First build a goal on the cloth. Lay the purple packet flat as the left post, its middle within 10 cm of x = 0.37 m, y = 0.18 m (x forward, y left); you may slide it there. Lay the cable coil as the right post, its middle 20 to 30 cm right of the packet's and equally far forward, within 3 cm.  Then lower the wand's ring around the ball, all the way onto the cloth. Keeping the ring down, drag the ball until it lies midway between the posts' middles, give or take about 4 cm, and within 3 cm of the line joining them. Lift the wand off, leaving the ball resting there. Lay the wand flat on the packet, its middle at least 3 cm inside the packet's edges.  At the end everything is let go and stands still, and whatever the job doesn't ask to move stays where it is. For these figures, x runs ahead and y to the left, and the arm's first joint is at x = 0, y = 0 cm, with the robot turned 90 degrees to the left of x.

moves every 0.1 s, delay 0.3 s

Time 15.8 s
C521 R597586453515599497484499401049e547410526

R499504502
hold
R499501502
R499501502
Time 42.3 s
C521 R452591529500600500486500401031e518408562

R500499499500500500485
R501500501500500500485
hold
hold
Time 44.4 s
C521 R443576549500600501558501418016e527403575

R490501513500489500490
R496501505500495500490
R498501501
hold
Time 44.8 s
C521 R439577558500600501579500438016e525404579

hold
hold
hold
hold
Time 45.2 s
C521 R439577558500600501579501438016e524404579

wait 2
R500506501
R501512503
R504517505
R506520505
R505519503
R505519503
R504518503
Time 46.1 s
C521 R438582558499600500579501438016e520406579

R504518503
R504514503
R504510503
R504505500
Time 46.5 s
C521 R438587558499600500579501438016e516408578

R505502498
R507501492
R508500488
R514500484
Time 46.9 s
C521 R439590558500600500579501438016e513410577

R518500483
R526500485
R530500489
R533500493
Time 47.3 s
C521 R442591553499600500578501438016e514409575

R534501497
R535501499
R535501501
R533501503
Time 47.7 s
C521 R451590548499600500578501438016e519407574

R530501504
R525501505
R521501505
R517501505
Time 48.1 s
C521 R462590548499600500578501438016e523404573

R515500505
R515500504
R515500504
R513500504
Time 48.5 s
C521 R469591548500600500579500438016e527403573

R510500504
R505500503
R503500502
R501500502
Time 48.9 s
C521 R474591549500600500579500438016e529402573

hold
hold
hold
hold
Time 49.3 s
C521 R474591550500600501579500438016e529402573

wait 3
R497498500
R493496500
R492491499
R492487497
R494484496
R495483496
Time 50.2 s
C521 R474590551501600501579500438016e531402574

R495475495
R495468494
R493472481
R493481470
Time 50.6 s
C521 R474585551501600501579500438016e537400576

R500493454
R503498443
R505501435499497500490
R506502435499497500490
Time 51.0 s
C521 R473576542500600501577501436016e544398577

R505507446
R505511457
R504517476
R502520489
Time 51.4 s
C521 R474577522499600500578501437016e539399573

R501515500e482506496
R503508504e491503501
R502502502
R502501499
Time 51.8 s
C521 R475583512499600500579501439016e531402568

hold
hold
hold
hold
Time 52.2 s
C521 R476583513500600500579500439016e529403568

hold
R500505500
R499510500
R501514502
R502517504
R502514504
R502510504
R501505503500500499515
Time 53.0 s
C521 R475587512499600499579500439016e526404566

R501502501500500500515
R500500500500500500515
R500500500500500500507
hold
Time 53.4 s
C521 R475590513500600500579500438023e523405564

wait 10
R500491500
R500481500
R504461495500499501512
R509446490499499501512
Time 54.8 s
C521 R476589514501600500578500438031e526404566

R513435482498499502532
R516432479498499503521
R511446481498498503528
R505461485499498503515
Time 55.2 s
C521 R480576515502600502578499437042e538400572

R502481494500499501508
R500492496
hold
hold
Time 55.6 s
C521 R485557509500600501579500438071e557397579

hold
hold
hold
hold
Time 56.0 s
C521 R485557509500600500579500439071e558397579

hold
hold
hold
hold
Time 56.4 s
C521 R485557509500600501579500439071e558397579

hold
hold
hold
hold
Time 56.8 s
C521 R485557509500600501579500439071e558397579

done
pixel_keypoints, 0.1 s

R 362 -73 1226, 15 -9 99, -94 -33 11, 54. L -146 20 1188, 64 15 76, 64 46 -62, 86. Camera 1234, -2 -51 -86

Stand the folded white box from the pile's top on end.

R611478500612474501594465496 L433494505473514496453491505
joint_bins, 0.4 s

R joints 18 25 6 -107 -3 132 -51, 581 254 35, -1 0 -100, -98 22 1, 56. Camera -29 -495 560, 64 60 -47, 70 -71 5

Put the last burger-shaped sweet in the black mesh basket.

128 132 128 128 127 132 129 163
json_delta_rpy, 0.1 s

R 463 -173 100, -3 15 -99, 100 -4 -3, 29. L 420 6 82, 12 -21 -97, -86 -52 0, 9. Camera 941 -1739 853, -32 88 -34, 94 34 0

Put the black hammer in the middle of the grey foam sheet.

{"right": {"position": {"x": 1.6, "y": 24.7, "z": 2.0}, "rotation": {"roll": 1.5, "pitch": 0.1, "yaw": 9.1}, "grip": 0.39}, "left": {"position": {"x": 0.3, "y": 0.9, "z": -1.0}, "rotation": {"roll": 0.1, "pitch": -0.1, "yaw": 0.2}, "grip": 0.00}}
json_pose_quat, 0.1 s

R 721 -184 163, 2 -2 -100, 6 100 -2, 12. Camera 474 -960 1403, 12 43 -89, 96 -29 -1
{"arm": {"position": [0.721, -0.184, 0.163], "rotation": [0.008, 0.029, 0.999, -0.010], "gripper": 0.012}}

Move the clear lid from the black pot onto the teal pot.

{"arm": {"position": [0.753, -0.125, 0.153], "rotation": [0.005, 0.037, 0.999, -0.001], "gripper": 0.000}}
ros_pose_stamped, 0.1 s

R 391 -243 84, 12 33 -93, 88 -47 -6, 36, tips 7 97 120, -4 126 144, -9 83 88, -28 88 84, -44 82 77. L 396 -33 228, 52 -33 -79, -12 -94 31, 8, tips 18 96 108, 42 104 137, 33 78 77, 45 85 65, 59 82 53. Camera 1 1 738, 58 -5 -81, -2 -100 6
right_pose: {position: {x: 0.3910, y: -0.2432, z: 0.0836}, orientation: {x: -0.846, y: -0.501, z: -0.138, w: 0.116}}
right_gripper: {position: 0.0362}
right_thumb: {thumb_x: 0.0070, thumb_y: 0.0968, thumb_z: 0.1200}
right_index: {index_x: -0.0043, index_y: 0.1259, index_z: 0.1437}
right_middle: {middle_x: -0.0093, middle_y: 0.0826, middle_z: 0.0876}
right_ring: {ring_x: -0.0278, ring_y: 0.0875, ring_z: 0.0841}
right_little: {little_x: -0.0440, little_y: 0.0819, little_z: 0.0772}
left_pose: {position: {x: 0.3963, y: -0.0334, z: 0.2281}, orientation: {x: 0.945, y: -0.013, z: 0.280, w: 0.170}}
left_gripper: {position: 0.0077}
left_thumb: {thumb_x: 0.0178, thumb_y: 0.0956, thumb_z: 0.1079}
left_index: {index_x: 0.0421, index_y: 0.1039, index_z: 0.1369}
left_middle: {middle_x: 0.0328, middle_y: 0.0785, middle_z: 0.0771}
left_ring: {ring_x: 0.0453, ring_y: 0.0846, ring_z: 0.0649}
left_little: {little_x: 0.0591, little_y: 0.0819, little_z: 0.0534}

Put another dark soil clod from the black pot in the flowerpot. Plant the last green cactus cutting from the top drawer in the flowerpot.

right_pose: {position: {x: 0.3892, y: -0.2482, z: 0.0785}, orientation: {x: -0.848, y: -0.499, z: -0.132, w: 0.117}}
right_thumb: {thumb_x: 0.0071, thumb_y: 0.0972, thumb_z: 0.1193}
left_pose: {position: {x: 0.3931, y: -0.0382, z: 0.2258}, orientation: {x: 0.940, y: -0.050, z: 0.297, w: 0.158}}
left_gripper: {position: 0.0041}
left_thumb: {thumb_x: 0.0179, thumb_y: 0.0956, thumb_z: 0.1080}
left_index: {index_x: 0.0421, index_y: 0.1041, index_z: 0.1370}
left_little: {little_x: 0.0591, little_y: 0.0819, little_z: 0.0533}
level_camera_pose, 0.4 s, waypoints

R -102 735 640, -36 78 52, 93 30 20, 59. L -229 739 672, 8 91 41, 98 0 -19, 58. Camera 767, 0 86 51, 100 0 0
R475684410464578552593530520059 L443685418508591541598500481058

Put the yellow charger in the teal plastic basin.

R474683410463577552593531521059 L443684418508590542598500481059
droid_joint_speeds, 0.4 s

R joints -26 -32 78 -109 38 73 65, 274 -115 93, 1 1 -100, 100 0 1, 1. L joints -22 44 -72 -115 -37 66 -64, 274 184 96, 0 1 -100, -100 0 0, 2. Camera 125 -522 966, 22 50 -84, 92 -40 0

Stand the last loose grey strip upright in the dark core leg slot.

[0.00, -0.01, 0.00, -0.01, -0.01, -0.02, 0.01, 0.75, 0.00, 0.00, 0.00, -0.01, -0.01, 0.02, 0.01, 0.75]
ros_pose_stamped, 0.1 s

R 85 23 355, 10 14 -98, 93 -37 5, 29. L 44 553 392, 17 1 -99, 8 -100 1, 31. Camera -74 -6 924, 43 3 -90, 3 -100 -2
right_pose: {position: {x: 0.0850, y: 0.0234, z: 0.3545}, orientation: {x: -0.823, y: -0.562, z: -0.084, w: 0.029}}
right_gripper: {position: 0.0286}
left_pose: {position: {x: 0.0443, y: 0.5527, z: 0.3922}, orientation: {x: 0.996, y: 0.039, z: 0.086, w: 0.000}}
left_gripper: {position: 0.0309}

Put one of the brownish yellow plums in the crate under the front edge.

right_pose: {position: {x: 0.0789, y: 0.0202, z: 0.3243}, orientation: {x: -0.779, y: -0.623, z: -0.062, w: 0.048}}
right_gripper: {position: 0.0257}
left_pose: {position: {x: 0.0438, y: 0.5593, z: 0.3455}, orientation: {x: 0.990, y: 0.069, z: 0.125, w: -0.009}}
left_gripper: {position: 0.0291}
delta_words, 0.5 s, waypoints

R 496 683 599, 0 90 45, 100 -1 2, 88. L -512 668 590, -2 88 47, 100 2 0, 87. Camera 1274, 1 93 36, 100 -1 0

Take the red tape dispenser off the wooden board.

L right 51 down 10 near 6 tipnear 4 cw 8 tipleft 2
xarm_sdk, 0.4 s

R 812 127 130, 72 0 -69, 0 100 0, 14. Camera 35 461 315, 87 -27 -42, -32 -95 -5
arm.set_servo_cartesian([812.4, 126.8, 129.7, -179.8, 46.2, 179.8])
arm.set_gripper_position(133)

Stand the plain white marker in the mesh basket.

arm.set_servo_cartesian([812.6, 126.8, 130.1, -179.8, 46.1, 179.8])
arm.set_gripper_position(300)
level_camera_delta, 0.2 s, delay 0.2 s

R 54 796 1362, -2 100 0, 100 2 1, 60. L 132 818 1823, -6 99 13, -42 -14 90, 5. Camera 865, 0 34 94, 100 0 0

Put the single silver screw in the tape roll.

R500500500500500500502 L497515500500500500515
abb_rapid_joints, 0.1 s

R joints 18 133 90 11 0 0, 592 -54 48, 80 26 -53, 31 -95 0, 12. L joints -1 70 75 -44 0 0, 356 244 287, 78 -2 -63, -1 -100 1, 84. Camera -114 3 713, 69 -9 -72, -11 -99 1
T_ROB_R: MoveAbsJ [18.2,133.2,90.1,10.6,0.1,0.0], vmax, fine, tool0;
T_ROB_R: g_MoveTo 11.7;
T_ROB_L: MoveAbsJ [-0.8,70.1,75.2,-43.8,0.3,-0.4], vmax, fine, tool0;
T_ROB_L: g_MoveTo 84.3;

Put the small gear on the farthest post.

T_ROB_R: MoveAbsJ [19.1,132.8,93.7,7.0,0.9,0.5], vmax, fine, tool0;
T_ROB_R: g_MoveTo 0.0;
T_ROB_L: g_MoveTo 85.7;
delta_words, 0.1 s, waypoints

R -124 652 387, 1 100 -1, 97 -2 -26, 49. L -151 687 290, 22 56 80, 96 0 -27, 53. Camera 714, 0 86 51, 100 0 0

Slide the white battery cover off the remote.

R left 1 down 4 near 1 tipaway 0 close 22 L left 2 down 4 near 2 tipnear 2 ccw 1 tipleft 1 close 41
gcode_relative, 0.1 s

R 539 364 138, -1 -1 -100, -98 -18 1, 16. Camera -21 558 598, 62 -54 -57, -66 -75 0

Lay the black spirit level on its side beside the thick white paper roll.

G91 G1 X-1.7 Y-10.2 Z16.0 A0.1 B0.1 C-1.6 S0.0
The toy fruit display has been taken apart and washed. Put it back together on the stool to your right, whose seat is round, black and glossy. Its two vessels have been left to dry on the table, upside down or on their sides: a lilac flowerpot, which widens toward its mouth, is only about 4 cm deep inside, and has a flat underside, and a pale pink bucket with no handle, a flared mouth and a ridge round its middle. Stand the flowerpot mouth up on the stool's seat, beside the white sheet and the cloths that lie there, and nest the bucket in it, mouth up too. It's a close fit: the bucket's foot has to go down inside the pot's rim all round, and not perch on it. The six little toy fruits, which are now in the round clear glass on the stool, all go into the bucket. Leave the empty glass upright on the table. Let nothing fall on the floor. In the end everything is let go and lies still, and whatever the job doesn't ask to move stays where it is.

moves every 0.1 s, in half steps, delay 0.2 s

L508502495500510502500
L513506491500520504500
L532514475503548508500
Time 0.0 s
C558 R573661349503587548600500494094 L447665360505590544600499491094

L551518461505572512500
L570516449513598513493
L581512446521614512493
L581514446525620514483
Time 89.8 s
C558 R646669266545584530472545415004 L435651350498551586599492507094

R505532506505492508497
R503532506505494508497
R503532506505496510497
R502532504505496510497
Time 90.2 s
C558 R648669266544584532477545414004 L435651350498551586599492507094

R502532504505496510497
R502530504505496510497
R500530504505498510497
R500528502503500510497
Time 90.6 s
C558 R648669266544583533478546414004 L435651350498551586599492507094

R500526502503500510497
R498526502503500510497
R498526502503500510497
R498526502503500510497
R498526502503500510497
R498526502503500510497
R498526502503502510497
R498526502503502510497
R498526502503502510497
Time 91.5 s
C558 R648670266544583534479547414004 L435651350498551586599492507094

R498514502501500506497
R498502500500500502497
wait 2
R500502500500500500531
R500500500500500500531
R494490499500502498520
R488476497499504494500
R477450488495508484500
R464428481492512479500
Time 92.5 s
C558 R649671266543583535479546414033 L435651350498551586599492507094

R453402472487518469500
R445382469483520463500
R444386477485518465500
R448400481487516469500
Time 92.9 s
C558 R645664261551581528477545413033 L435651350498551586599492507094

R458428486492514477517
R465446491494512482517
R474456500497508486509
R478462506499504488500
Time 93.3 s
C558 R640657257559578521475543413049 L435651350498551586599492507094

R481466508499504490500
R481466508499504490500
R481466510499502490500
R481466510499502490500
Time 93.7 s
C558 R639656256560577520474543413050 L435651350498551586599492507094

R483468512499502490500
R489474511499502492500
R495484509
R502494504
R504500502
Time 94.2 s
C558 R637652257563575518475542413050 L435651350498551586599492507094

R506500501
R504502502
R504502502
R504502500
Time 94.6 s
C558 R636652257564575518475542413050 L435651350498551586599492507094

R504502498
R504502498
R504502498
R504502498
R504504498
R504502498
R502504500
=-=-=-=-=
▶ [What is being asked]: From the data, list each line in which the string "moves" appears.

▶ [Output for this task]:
moves every 0.1 s, delay 0.3 s
moves every 0.1 s, in half steps, delay 0.2 s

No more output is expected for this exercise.